= Charles Arthur Roe =

British colonial administrator

Sir Charles Arthur Roe (24 September 1841 – 28 January 1927) was a British colonial administrator in India who was Chief Justice of the Lahore High Court from 1895 to 1898.

He was born in Blandford Forum, Dorset, England to John Banister Roe and his wife, Mary Anne Allies. He was educated at Lancing in Sussex followed by Merton College, Oxford, where he was Boden Sanskrit scholar in 1863. He took up a post with the Indian Civil Service in Bengal in 1862.
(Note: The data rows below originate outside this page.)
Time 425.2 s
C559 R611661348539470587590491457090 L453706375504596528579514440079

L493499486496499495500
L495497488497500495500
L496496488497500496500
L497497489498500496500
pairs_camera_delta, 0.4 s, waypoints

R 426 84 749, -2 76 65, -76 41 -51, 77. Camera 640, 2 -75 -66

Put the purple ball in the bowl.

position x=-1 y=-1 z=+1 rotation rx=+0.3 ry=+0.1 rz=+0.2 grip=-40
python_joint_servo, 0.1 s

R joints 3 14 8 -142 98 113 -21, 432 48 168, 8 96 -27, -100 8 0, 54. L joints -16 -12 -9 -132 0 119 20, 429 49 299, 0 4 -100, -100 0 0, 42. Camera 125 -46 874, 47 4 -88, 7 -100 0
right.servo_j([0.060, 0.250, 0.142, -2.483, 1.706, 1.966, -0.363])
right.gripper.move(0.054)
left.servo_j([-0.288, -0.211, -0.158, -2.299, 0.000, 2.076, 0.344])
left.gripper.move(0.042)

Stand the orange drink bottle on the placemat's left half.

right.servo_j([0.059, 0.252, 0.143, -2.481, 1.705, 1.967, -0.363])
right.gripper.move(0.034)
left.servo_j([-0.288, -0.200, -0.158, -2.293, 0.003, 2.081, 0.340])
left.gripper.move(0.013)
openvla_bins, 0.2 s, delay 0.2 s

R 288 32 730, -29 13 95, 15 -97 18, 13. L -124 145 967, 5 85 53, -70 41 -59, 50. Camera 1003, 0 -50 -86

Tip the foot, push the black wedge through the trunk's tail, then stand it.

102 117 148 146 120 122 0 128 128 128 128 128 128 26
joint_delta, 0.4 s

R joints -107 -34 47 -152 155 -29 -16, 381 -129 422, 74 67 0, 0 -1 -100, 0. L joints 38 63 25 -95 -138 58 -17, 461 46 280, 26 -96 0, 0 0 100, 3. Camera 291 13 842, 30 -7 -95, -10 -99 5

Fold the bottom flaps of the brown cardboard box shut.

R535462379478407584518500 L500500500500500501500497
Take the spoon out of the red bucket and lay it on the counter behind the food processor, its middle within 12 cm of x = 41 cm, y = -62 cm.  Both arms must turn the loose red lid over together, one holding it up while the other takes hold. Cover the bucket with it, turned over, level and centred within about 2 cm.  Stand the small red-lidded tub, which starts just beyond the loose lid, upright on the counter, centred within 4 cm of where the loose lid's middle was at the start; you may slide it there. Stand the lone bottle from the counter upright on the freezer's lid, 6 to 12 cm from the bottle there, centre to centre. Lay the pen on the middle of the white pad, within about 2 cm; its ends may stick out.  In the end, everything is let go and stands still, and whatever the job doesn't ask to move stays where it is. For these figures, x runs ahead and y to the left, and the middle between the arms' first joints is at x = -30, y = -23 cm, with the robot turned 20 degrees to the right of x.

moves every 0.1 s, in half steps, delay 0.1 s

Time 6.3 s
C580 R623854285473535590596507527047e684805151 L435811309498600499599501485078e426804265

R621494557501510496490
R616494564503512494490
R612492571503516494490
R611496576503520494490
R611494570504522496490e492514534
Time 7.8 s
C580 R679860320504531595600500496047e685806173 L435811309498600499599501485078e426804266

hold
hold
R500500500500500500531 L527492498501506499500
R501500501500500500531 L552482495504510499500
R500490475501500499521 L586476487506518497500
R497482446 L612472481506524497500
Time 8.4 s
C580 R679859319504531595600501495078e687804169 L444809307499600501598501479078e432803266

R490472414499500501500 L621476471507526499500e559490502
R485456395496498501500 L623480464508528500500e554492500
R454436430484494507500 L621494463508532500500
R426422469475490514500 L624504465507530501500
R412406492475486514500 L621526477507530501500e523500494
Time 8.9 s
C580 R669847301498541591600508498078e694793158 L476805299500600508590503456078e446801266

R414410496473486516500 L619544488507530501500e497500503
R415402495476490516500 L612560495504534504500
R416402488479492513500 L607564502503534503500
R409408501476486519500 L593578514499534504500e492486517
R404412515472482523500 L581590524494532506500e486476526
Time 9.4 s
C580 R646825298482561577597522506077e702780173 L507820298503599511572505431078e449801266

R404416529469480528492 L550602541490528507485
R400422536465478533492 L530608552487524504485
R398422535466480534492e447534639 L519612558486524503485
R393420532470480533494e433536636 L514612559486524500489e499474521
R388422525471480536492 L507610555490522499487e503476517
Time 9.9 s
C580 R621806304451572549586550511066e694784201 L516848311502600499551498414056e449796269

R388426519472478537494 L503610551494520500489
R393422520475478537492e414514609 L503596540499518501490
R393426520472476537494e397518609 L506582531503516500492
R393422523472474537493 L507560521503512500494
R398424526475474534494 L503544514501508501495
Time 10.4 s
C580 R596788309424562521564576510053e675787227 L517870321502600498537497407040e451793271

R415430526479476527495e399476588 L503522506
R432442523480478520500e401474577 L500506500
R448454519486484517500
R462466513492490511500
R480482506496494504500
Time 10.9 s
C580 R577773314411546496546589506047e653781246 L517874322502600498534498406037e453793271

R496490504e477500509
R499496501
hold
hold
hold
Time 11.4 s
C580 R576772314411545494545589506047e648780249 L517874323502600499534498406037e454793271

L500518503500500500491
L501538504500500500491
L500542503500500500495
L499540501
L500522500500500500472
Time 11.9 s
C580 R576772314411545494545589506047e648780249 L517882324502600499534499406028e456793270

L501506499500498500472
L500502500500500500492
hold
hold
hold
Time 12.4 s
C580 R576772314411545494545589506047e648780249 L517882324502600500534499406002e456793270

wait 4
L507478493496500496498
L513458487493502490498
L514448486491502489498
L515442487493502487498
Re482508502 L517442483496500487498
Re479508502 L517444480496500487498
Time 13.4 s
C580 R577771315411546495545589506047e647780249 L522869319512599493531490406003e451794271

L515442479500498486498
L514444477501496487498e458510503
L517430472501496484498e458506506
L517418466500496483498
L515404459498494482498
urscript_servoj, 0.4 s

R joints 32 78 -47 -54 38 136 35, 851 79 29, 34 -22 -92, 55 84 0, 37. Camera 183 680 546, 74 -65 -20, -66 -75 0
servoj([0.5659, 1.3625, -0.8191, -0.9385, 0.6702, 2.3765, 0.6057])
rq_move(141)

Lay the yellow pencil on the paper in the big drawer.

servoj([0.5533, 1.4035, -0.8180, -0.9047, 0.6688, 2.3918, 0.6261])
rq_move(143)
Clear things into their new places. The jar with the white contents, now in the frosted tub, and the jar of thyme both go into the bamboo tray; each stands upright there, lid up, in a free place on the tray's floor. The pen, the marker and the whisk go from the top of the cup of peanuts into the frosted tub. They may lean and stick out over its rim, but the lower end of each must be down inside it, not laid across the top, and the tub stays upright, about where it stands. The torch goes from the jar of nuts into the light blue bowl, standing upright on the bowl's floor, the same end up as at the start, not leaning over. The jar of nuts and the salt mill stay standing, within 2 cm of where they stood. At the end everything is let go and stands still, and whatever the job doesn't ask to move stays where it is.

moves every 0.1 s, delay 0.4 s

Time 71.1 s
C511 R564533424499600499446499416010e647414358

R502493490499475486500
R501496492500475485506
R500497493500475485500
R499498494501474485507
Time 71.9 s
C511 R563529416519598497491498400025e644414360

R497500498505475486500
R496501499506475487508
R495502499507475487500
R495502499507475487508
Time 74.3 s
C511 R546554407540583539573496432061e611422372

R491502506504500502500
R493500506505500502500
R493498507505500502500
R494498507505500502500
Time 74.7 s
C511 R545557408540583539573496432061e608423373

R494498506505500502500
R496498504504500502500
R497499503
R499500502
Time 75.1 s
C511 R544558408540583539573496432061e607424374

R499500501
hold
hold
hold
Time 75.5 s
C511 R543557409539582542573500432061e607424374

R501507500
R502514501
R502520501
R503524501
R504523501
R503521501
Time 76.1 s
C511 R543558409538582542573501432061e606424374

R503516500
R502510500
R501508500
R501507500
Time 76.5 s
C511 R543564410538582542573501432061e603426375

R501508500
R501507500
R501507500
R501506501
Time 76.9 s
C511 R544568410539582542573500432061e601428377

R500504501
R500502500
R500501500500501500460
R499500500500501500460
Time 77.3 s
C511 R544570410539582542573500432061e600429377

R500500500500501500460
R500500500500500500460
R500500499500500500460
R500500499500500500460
He was appointed Assistant Commissioner of the Punjab in 1863, Deputy Commissioner in 1878 and Additional Commissioner in 1883. A series of judicial appointments followed culminating in his appointment as Chief Justice of the Lahore High Court in 1895. He was also appointed Vice-Chancellor of the University of the Punjab, Lahore.

He married Elizabeth, a daughter of Frederick Gaskell. They had at least four sons and one daughter. His son, Francis Reginald Roe (1862–1942), was a judge of the Patna High Court, while another son, Arthur Robert Montgomery Roe (1882–1914) was killed in the First World War while serving with the Dorsetshire Regiment. His daughter Frances Mary Elizabeth Roe (1866–1965) married Sir James Douie.

Roe was knighted in 1897. He died of heart failure in Oxford, aged 85.